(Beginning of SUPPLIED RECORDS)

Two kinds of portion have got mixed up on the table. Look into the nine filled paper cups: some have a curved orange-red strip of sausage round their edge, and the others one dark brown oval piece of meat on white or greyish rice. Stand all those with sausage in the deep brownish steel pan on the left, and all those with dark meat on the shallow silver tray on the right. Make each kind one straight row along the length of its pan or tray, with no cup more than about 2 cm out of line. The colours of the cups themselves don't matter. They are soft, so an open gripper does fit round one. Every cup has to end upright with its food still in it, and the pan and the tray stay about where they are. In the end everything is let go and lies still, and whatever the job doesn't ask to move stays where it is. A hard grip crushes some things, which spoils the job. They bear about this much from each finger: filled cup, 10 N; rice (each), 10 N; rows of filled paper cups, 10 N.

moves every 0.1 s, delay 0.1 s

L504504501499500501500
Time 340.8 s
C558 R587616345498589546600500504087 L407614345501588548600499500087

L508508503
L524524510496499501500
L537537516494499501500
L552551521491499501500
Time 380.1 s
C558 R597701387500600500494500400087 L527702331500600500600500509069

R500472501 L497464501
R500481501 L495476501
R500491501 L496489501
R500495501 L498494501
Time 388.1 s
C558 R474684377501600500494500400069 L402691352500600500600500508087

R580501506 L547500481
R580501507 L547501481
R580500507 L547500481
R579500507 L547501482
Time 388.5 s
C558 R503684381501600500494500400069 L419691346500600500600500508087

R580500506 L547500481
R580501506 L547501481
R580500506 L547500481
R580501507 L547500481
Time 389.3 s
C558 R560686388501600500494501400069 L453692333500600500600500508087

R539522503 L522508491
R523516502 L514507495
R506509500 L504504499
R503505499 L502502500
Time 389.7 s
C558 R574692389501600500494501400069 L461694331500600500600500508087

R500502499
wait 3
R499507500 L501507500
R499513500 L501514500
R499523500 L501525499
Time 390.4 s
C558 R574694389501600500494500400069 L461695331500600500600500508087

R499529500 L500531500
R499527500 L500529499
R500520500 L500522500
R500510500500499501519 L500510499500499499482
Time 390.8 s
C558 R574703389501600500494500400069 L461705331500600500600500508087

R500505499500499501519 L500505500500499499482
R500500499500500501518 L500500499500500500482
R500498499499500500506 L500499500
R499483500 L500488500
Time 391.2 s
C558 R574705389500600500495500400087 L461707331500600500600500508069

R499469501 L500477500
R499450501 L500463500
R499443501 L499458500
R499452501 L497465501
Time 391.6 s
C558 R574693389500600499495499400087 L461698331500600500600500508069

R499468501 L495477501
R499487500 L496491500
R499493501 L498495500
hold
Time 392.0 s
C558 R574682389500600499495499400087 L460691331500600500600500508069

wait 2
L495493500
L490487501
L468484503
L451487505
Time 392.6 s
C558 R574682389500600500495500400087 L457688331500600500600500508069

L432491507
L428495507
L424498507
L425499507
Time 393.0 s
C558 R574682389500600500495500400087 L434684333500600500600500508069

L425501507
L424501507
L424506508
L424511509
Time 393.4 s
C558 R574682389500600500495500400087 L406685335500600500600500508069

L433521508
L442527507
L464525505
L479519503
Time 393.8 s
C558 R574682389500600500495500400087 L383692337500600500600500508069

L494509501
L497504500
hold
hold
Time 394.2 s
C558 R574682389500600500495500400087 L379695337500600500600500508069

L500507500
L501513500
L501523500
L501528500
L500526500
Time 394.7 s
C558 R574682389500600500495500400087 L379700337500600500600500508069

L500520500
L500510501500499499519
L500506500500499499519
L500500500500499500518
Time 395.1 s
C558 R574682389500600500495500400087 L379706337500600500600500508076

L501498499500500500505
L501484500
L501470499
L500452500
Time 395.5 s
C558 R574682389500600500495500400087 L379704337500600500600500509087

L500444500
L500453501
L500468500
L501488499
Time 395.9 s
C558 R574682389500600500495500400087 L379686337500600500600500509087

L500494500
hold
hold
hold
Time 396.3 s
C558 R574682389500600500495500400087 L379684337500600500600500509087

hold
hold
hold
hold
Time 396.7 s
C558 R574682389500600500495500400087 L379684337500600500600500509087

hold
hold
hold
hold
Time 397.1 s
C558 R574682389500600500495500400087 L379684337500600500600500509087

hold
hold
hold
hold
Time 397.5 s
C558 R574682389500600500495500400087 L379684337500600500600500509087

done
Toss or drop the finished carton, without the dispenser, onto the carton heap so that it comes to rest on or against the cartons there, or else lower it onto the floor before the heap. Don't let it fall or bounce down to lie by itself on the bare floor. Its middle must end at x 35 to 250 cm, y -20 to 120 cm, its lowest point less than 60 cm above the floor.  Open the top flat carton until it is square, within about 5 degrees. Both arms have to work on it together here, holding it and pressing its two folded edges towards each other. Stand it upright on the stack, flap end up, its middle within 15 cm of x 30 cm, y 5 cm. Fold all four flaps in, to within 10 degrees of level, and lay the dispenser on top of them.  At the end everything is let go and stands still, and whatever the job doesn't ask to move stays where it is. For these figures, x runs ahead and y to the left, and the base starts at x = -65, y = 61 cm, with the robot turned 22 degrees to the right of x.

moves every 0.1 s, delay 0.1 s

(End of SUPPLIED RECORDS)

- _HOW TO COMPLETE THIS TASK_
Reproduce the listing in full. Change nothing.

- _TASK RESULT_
Two kinds of portion have got mixed up on the table. Look into the nine filled paper cups: some have a curved orange-red strip of sausage round their edge, and the others one dark brown oval piece of meat on white or greyish rice. Stand all those with sausage in the deep brownish steel pan on the left, and all those with dark meat on the shallow silver tray on the right. Make each kind one straight row along the length of its pan or tray, with no cup more than about 2 cm out of line. The colours of the cups themselves don't matter. They are soft, so an open gripper does fit round one. Every cup has to end upright with its food still in it, and the pan and the tray stay about where they are. In the end everything is let go and lies still, and whatever the job doesn't ask to move stays where it is. A hard grip crushes some things, which spoils the job. They bear about this much from each finger: filled cup, 10 N; rice (each), 10 N; rows of filled paper cups, 10 N.

moves every 0.1 s, delay 0.1 s

L504504501499500501500
Time 340.8 s
C558 R587616345498589546600500504087 L407614345501588548600499500087

L508508503
L524524510496499501500
L537537516494499501500
L552551521491499501500
Time 380.1 s
C558 R597701387500600500494500400087 L527702331500600500600500509069

R500472501 L497464501
R500481501 L495476501
R500491501 L496489501
R500495501 L498494501
Time 388.1 s
C558 R474684377501600500494500400069 L402691352500600500600500508087

R580501506 L547500481
R580501507 L547501481
R580500507 L547500481
R579500507 L547501482
Time 388.5 s
C558 R503684381501600500494500400069 L419691346500600500600500508087

R580500506 L547500481
R580501506 L547501481
R580500506 L547500481
R580501507 L547500481
Time 389.3 s
C558 R560686388501600500494501400069 L453692333500600500600500508087

R539522503 L522508491
R523516502 L514507495
R506509500 L504504499
R503505499 L502502500
Time 389.7 s
C558 R574692389501600500494501400069 L461694331500600500600500508087

R500502499
wait 3
R499507500 L501507500
R499513500 L501514500
R499523500 L501525499
Time 390.4 s
C558 R574694389501600500494500400069 L461695331500600500600500508087

R499529500 L500531500
R499527500 L500529499
R500520500 L500522500
R500510500500499501519 L500510499500499499482
Time 390.8 s
C558 R574703389501600500494500400069 L461705331500600500600500508087

R500505499500499501519 L500505500500499499482
R500500499500500501518 L500500499500500500482
R500498499499500500506 L500499500
R499483500 L500488500
Time 391.2 s
C558 R574705389500600500495500400087 L461707331500600500600500508069

R499469501 L500477500
R499450501 L500463500
R499443501 L499458500
R499452501 L497465501
Time 391.6 s
C558 R574693389500600499495499400087 L461698331500600500600500508069

R499468501 L495477501
R499487500 L496491500
R499493501 L498495500
hold
Time 392.0 s
C558 R574682389500600499495499400087 L460691331500600500600500508069

wait 2
L495493500
L490487501
L468484503
L451487505
Time 392.6 s
C558 R574682389500600500495500400087 L457688331500600500600500508069

L432491507
L428495507
L424498507
L425499507
Time 393.0 s
C558 R574682389500600500495500400087 L434684333500600500600500508069

L425501507
L424501507
L424506508
L424511509
Time 393.4 s
C558 R574682389500600500495500400087 L406685335500600500600500508069

L433521508
L442527507
L464525505
L479519503
Time 393.8 s
C558 R574682389500600500495500400087 L383692337500600500600500508069

L494509501
L497504500
hold
hold
Time 394.2 s
C558 R574682389500600500495500400087 L379695337500600500600500508069

L500507500
L501513500
L501523500
L501528500
L500526500
Time 394.7 s
C558 R574682389500600500495500400087 L379700337500600500600500508069

L500520500
L500510501500499499519
L500506500500499499519
L500500500500499500518
Time 395.1 s
C558 R574682389500600500495500400087 L379706337500600500600500508076

L501498499500500500505
L501484500
L501470499
L500452500
Time 395.5 s
C558 R574682389500600500495500400087 L379704337500600500600500509087

L500444500
L500453501
L500468500
L501488499
Time 395.9 s
C558 R574682389500600500495500400087 L379686337500600500600500509087

L500494500
hold
hold
hold
Time 396.3 s
C558 R574682389500600500495500400087 L379684337500600500600500509087

hold
hold
hold
hold
Time 396.7 s
C558 R574682389500600500495500400087 L379684337500600500600500509087

hold
hold
hold
hold
Time 397.1 s
C558 R574682389500600500495500400087 L379684337500600500600500509087

hold
hold
hold
hold
Time 397.5 s
C558 R574682389500600500495500400087 L379684337500600500600500509087

done
Toss or drop the finished carton, without the dispenser, onto the carton heap so that it comes to rest on or against the cartons there, or else lower it onto the floor before the heap. Don't let it fall or bounce down to lie by itself on the bare floor. Its middle must end at x 35 to 250 cm, y -20 to 120 cm, its lowest point less than 60 cm above the floor.  Open the top flat carton until it is square, within about 5 degrees. Both arms have to work on it together here, holding it and pressing its two folded edges towards each other. Stand it upright on the stack, flap end up, its middle within 15 cm of x 30 cm, y 5 cm. Fold all four flaps in, to within 10 degrees of level, and lay the dispenser on top of them.  At the end everything is let go and stands still, and whatever the job doesn't ask to move stays where it is. For these figures, x runs ahead and y to the left, and the base starts at x = -65, y = 61 cm, with the robot turned 22 degrees to the right of x.

moves every 0.1 s, delay 0.1 s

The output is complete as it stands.